My plan is working! I have successfully alienated any and all current readers by going months without posting. Now that I know they won't be reading, on to building an entirely new audience by writing about how much I secretly hate my friends! AH-HAHAHAHAHAAAAA!*coughcoughcough*

*sigh*

I rarely remember my dreams. Last night I had one that I was downstairs at Cafe Saint-Ex and some guy I'd just met was giving me a haircut. I was watching in a mirror and it looked good... so I looked away for a few minutes. The next time I went to the bathroom my head was all shaved but for random sproutings here and there. Of course, every time I looked it would be an entirely different noxious haircut. After a while of running around looking for the guy to yell at him and possibly beat him up (come to think of it, the setting may have been inspired by the bizarre almost-barfight some friends and I witnessed at the Land of Exupery last night) I gave up, found some clippers, and shaved my head all the way down to even it up.

Thinking about the dream has reminded me that this was all a subplot in some kind of drug-running scam, except I think the drugs involved may have been cold medicine. Like all memories but moreso, trying to reconstruct the plot of the dream would be as much new invention as recollection, so I'll just stop now.

I have come to the conclusion that I have no idea what to do with this here 'blog. I am in the midst, you see, of a full-blown 'blogdentity crisis. I could use it to recount random events I witness or instigate, a la Mimi Smartypants or Izzle Pfaff (two 'blogs I only know, just so you know, through friends' online communities). Or I could scribe essays on interlinked musings like Snarkout. I could search out disturbing links, post them, and rant about the general uselessness of everything like Old Man Ellis does on DiePunyHumans. I could post on the minutiae of my uninteresting life like thousands of LiveJournalers. I could cave to my fundamentally introverted nature and pen endless self-analysis, trying to suss out the reasons I have a BA from an Ivy League university yet pass my time reading comic books and making lattes for local hipsters. I even have a ream of unpublished entries recounting the latest (you know, latest at the time) developments of the whole strange drama with The Cook (The Artist Formerly Known as Record Store Girl, for those of you who need that kind of a hook). I could even do my Redfox impression and tell you about the Kale and Cannellini I cooked up the other night (finally using some of that rosemary I've had growing on my back porch for the better part of a year).

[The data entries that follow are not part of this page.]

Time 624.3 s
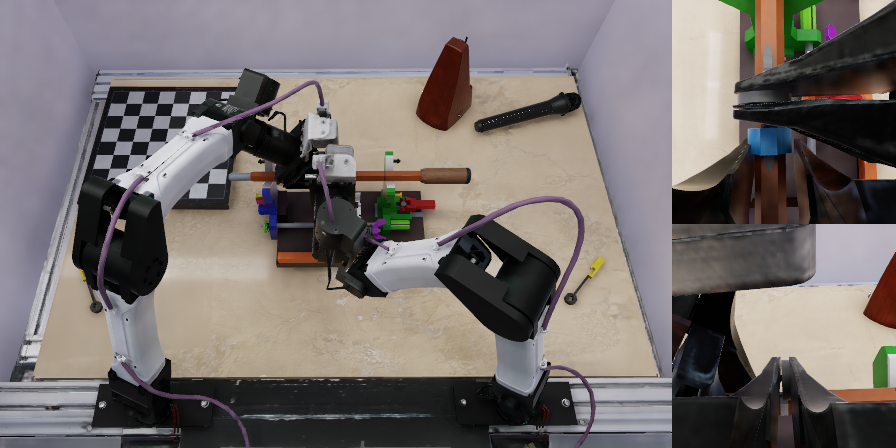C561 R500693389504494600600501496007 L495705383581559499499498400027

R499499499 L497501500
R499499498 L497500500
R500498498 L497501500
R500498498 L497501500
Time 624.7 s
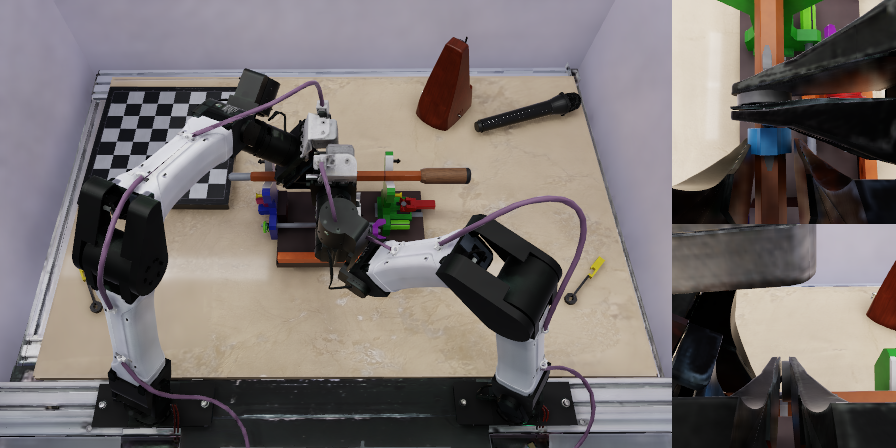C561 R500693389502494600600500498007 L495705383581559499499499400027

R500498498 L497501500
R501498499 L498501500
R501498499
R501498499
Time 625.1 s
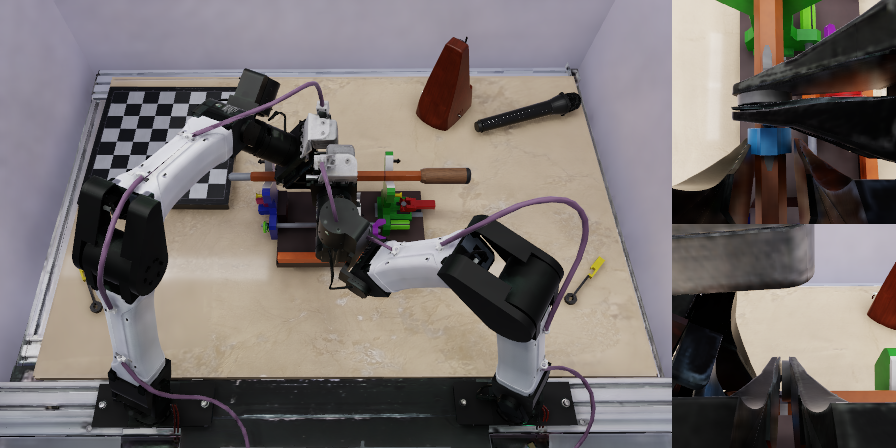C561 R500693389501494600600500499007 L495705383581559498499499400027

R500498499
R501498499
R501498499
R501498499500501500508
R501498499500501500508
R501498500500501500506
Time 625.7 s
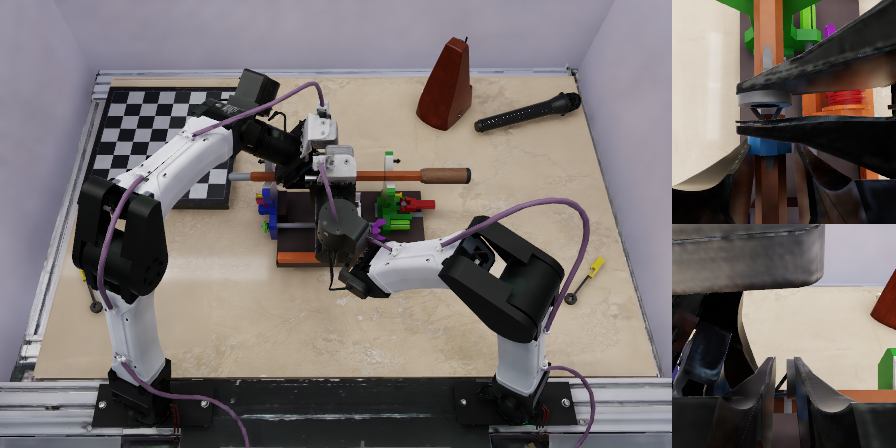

Any suggestions, including those simply to pack it in and go back to foaming milk (link stolen from the abovementioned Redfox... it made me feel inordinately proud that, aside from the post-steam swirling, I'd figured all this out by trial and error over the past year or so, all without any real instruction... the Cafe, you see, uses the milk-foaming equivalent of tossing a kid off the dock to teach him to swim pedagogical method for new baristas), can be sent to me via Email. If you don't know my address, then what the hell are you doing reading this, huh!? Where tha Hell'd you find out about this useless little 'blog? Sheez, gedda life!